Réaction sur la xénophobie en RSA: quand l’Abbé Georges Semende, coordonnateur provincial de la société civile du Haut-Uele a manqué l’occasion de se taire. (Édito)

Se joignant à la vague d’indignation à la suite du regain des violences xénophobes en début de la semaine contre les africains noirs vivant en Afrique du Sud, le coordonnateur provincial de la société civile du Haut-Uele aura sorti une réaction fracassante, avec les mêmes effets xénophobes déplorés.
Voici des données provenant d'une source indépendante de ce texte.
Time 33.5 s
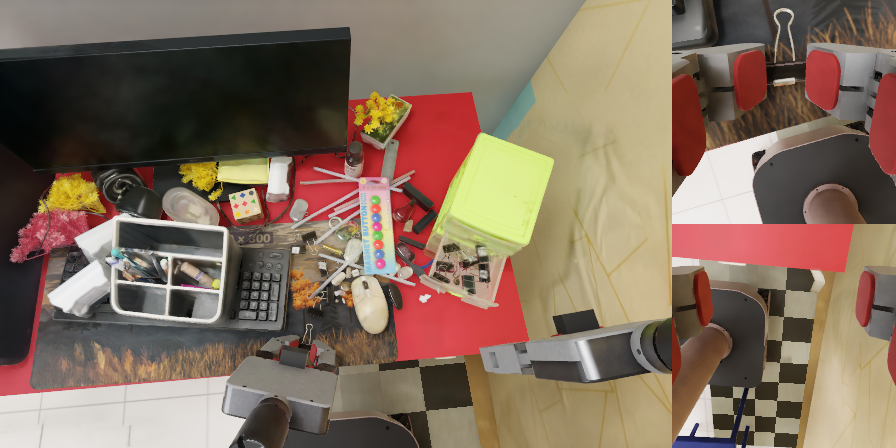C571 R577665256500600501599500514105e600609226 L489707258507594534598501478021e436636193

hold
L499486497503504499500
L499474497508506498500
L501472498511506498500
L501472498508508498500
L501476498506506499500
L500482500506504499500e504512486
On se souviendra que jeudi 05 Septembre, Me Georges Semende, coordonnateur provincial de la société civile s’est confiée à la presse d’Isiro, chef-lieu de province, pour non seulement condamner les atrocités perpétrées sur les sujets étrangers en séjour en Afrique du Sud, mais aussi et surtout décréter illico un ultimatum de 48h durant lequel tous les sujets sud-africains se trouvant dans les sites miniers du Haut-Uele, particulièrement de Kibali Gold Mines doivent plier bagages et regagner leur pays d’origine; « faute de se voir contraints par des actions citoyennes». Visiblement, l’abbé Georges Semende n’a pas su gérer ses émotions au point de se laisser apporter dans un populisme éhonté qui prône la réciprocité. Certes si la réciprocité engendre le respect vis-à-vis de l’État concerné, il ne demeure pas moins qu’il ne revient pas à la société civile (comme organe de pression ou du moins organe de coordination des organisations non partisanes) d’organiser le refoulement des citoyens qui ont des séjours réguliers sur le sol congolais. Et dans ce cas, les seuls services à avoir droit aux chapitres se trouvent être la direction générale de migration et ainsi que les services de renseignements.
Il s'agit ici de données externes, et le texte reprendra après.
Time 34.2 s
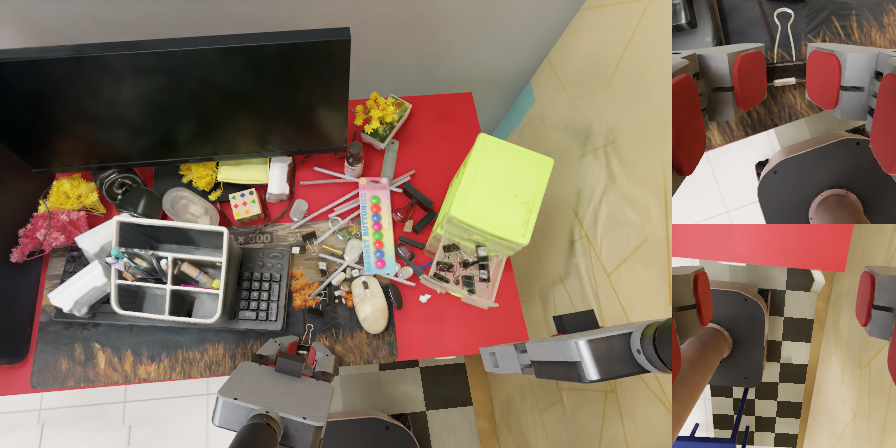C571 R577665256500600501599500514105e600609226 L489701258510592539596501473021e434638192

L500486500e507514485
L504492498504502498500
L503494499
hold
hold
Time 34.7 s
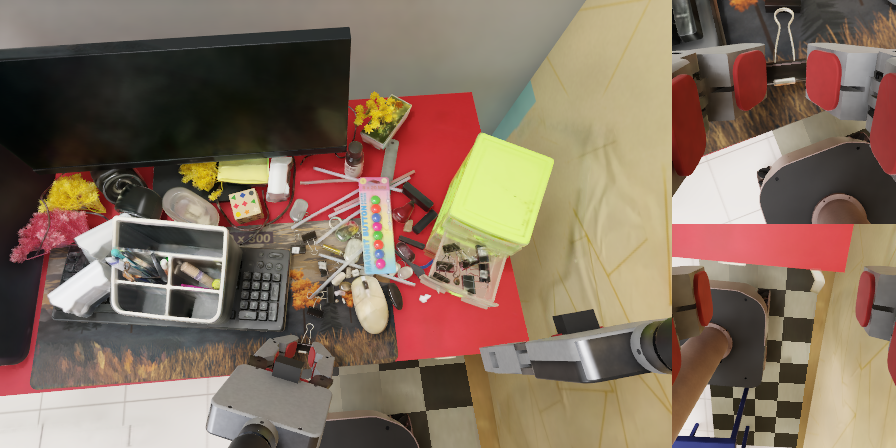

C’est ici de dire que Monsieur l’Abbé, que dis-je, Monsieur le coordonnateur provincial de la société civile du Haut-Uele a prêché la haine contre les sud-africains et de ce fait il a encouragé l’arbitraire qu’il déplore en même temps. Ouf!
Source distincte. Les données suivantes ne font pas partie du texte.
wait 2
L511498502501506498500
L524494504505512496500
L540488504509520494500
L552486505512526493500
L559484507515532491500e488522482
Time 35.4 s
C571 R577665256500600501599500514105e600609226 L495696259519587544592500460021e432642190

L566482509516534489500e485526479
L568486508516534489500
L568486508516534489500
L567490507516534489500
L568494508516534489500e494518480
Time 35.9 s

Devrait-on lui accorder de circonstances atténuantes parce que notre tout nouveau coordonnateur provincial n’a que quasiment trois petits mois à la tête de cette structure d’appui à la démocratie?
Évidemment parce que il se peut que l’Abbé Georges Semende n’a pas encore compris toutes les fonctions de la société civile. La preuve en est que, celui qui devrait contribuer à construire de ponts entre les positions conflictuelles ou du moins à adoucir les conflits sociaux tend à verser de l’huile sur le feu.
Il ressort de l’ultimatum de 48h accordé aux travailleurs sud-africains de la société Kibali Gold Mines pour «libérer» la province qu’au delà du fait que la société civile n’a ni qualité, encore moins mandat d’ordonner le refoulement des citoyens étrangers qui par ailleurs ont des séjours réguliers motivés par leurs activités professionnelles, M. Georges Semende n’a pas imaginé les conséquences juridiques internationales. Populisme, quand tu nous tiens!
Quel est l’objectif recherché par les initiateurs et qui soient bénéfiques aux initiateurs?
Nous en reviendrons avec d’amples détails.